Loved this book! How
The Irish Saved Civilization: The Untold Story of Ireland's Heroic Role from the Fall of Rome to the Rise of Medieval Europe. The title says it all; the spread of early Catholicism to the wonderfully brutish Emerald Isle ushered in an era of scholarship, monastery-
proto universities, and traveling scholars. They were dying for knowledge of their new religion and the world in general, so as Rome fell and lost its love of learning (i.e. became illiterate dumbasses), the Irish stepped in and copied most of the canonical works we now ignore so thoroughly.
While the subject matter is fascinating, it's the asides that captivate me and keep me reading non-fiction about eight times more often than fiction. Here are the ones I just had to share with my fellow nerds:
"Throughout the countryside, once the very image of Roman peace, illegal brotherhoods of extortionists formed -- the proto-Mafiosi. Curiales and other struggling middle-class townsmen, who had been accustomed to sending their infants to be nursed by shepherds in pure mountain air, began to find it impossible to retrieve these children. Snatched away to inaccessible mountain fastnesses, the children were raised brutally as shepherd-slaves, and the name shepherd became synonymous with thief, kidnapper, trafficker in children. The fear of such kidnapping still finds echoes in the lost children and loathsome adults who haunt the deep wood of European fairy tales."
No freakin' way!
How about this:
"We have evidence that the Tuatha De Danaan have some historical reality, as well: we know that Ireland was peopled before the arrival of the Celts in the fourth century B.C. and that an earlier people have built the great barrows and magnificently carved tumuli that dot the Irish landscape to this day. In the foundation myth, the Tuatha De Danaan are preternaturally skilled in building and craftsmanship. These taller, otherwordly beings eventually devolve into "the little people," the fairies and leprechauns of later Irish legend, whose spirits haunt the tombs and fairy mounds they once built. "The little people" is a euphemism - rather like the prehistoric phrase le bon dieu - meant to disguise the speaker's fear of something unfamiliar and much larger than himself. It is possible that this flickering phenomenon of the little people represents the afterglow of Irish guilt over their exploitation of more artful aborigines."
How cool is that!
"The phrase [attributed to Jesus, repeated by St. Patrick in his open letter to the British Christians] "the violent bear it away" fascinated the twentieth-century Irish-American storyteller Flannery O'Connor, who used it as the title of one of her novels. O'Connor's surname connects her to an Irish royal family descended from conchobor (pronounced "Connor"), the prehistoric king of Ulster who was foster father to Cuchulainn and "husband" of the unwilling Derdriu. In the western world, the antiquity of Irish lineages is exceeded only by that of the Jews."
Who knew?! Not me.
"The Irish innovation was to make all confession a completely private affair between penitent and priest - and to make it as repeatable as necessary. (In fact, repetition was encouraged on the theory that, oh well, everyone pretty much sinned just about all the time.) This adaptation did away with public humiliation out of tenderness for the sinner's feelings, and softened the unyielding penances of the patristic period so that the sinner would not lose heart. But it also emphasized the Irish sense that personal conscience took precedence over public opinion or church authority. The penitent was not labeled by others; he labeled himself.

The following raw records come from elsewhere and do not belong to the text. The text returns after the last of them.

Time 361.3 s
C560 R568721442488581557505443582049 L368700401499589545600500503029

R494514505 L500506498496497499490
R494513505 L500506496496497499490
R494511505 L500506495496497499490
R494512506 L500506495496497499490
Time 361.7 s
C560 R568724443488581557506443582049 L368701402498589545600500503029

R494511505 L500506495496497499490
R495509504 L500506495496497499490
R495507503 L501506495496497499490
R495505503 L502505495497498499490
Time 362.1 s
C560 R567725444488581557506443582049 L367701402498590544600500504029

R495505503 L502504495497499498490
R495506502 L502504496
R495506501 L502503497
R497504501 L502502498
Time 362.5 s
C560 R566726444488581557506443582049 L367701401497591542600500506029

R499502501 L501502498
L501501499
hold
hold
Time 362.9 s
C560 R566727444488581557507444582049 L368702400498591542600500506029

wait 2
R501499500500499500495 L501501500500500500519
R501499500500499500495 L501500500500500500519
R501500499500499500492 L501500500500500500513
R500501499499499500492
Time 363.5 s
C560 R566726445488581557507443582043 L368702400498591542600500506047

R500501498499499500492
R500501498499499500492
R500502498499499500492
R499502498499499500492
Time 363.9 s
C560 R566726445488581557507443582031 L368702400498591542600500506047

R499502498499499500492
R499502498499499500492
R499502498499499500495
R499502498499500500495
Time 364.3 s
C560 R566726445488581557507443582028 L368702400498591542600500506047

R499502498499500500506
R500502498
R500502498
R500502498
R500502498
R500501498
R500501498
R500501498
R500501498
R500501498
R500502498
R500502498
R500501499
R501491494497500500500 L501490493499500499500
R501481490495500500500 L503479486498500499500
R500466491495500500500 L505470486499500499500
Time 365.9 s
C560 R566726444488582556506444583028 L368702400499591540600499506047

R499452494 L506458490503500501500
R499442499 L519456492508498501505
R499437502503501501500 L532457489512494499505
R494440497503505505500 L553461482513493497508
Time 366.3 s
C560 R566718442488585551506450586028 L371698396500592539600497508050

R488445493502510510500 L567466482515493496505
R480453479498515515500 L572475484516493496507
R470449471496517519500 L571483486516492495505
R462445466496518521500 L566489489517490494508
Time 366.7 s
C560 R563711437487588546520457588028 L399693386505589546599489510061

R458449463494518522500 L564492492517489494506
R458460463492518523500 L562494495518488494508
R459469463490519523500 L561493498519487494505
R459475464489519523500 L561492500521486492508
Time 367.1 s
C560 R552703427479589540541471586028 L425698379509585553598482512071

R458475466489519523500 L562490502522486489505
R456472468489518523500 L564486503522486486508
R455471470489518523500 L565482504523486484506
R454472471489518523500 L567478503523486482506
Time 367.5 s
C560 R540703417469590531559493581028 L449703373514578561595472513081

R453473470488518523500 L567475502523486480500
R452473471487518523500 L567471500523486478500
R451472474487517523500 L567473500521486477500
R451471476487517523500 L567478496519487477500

Though one's confession was made to a human being, he or she was chosen by the penitent for qualities of true priestliness -- holiness, wisdom, generosity, loyalty, and courage. ... To break [the seal of confession]...was practically the only sin the Irish considered unforgivable. So one did not necessarily choose one's "priest" from among ordained professionals...One looked for an anmchara, a soul-friend, someone to be trusted over a whole lifetime. Thus, the oft-found saying "Anyone without a soul-friend is like a body without a head," which dates to pagan times. The druids, not the monks, had been the first soul-friends."
"Oft-found saying"? Really. Never heard of that before but -yay!- now I have.
Sorry, but you just can't make up stuff like this. Sue me; I like knowing how our world came to be the way it is.
If you really want to get your nerd on, also read How
The Irish Became White. Haven't read this one, and it gets middling reviews, but if you read as much non-fiction as I do, it all works out.
See how the links extend.......?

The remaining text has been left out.